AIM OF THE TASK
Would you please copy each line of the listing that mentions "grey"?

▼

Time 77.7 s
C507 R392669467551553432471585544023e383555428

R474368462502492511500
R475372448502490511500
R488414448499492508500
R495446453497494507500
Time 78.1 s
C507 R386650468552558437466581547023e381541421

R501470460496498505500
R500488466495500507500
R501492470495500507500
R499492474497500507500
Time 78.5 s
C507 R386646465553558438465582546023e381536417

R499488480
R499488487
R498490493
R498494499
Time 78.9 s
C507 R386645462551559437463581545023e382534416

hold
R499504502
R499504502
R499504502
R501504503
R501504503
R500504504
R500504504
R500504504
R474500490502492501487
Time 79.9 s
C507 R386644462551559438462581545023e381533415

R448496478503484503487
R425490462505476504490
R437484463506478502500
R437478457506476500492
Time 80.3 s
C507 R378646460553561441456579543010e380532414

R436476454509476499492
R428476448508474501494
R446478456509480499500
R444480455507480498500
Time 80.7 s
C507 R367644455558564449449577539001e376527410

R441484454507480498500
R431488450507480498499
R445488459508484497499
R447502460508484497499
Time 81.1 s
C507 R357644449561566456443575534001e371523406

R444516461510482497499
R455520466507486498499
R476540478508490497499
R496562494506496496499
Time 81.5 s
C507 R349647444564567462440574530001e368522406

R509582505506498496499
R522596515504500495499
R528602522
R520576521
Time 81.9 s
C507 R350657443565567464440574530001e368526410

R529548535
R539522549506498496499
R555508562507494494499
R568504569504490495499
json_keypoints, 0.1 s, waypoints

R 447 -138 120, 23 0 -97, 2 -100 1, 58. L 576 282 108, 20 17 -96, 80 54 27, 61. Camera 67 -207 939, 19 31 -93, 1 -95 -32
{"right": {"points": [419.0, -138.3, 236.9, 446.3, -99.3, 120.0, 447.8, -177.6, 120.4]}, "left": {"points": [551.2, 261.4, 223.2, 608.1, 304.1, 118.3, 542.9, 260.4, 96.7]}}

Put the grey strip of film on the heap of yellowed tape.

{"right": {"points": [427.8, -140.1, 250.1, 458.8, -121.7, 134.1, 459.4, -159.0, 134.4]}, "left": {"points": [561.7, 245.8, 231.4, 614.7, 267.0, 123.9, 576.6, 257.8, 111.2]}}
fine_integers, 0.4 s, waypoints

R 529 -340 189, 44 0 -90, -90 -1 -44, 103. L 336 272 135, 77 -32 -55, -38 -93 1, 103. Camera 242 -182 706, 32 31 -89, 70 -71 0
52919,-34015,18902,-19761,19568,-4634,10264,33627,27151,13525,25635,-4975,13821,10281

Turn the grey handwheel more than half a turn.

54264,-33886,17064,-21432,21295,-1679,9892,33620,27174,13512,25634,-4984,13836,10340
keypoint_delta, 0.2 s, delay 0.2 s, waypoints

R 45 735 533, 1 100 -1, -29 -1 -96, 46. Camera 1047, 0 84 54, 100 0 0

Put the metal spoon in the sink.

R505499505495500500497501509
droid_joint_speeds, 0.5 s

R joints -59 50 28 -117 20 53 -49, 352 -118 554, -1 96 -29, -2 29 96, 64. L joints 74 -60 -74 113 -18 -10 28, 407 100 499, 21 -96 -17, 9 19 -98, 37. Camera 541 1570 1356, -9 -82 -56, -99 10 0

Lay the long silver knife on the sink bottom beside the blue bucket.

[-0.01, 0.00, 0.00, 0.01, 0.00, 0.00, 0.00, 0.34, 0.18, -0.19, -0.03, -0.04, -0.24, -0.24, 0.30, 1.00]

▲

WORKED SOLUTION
Put the grey strip of film on the heap of yellowed tape.
Turn the grey handwheel more than half a turn.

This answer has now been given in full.